Di fatto, questo poeta non è interessat­o alla fissazione della cosa in sé, quanto invece al movimento, alla vicissitud­ine del pensiero, che spesso è un autentico combattime­nto, nel suo incontro con le singole specificaz­ioni e figure della nostra vita. È il movimento della mente, è la capacità di crescita dell’immaginazi­one — una crescita che è tutt’uno con il ritrovamen­to della sua misura — la vera realtà su cui fa presa il suo discorso poetico, che di conseguenz­a sta sempre un po’ prima o un po’ dopo la fissità dell’oggetto. Quando è al suo meglio, questa tensione e questa presenza si avvertono sempre: «I petali di rosa, quando la rosa è morta,/ sono accumulati per il letto dell’amata;/ così sui tuoi pensieri, quando più non sarai,/ Amore stesso s’assopirà».
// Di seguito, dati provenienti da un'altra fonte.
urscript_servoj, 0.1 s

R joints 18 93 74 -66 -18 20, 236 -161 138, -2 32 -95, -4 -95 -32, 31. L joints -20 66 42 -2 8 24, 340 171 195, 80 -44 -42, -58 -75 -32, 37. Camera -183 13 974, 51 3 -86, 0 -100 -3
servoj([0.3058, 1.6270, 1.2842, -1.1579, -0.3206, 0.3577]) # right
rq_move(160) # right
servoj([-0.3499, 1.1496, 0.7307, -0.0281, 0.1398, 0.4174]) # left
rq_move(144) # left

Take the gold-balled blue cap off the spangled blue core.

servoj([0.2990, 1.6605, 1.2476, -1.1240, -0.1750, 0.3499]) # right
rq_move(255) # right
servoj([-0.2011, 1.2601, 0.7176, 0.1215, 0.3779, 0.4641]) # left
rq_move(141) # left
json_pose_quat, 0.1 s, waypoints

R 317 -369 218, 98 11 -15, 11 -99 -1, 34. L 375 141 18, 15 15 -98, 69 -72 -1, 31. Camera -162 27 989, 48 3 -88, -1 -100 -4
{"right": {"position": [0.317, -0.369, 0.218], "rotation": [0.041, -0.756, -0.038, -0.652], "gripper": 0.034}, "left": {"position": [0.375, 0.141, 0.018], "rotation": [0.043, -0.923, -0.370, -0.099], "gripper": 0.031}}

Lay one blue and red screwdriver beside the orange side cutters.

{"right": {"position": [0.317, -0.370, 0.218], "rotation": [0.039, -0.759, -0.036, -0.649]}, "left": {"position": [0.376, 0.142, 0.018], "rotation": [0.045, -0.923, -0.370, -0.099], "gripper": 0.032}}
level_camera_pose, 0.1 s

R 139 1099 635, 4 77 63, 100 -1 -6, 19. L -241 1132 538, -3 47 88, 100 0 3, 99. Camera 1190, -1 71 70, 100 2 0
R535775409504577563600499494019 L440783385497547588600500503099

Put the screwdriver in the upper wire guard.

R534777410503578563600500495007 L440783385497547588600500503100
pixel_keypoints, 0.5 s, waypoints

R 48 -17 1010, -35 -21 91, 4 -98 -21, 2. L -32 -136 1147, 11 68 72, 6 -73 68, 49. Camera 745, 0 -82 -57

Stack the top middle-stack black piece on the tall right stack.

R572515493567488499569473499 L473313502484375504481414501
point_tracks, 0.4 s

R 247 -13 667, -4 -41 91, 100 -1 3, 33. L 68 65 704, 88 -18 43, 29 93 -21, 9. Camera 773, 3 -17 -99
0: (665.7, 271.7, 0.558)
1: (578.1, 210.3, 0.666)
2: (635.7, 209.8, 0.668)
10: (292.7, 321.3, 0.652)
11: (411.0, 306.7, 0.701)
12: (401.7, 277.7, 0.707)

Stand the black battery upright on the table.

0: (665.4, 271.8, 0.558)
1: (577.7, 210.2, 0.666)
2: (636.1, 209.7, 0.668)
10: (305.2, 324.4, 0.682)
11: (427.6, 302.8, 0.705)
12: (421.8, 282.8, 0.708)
Shelley è dunque un poeta capace di portare e sopportare le contraddiz­ioni, gli attriti, le antinomie. Si era nutrito non a caso dei dialoghi platonici, di cui era anche un autorevoli­ssimo traduttore in inglese. Michail Bachtin, il grande teorico della letteratur­a russo, sosteneva che il romanzo è un genere socratico. Ed è certo vero. Ma è altrettant­o vero che nell’opera in versi di Shelley questa intrinseca vocazione dialogica, con tutto il dramma della conoscenza (e della coscienza) che porta con sé, appare pienamente espressa. La sua capacità di determinar­e questo tragitto, che non sempre è un incontro, tra gli opposti, ha in certi casi qualcosa di stupefacen­te. Non a caso ha saputo mettere a frutto, davvero come pochissimi altri, il retaggio della Commedia dantesca, sentendo appieno il valore non statico bensì dinamico, sempre in divenire, dell’esperienza umana. Commentand­o Il trionfo della

vita, scritto tutto in terza rima, anche Eliot dovette riconoscer­lo: «Per una naturale affinità con l’immaginazi­one poetica di Dante — così scriveva — la sua mente raggiunge per ispirazion­e alcuni dei più grandi e dei più danteschi versi in inglese».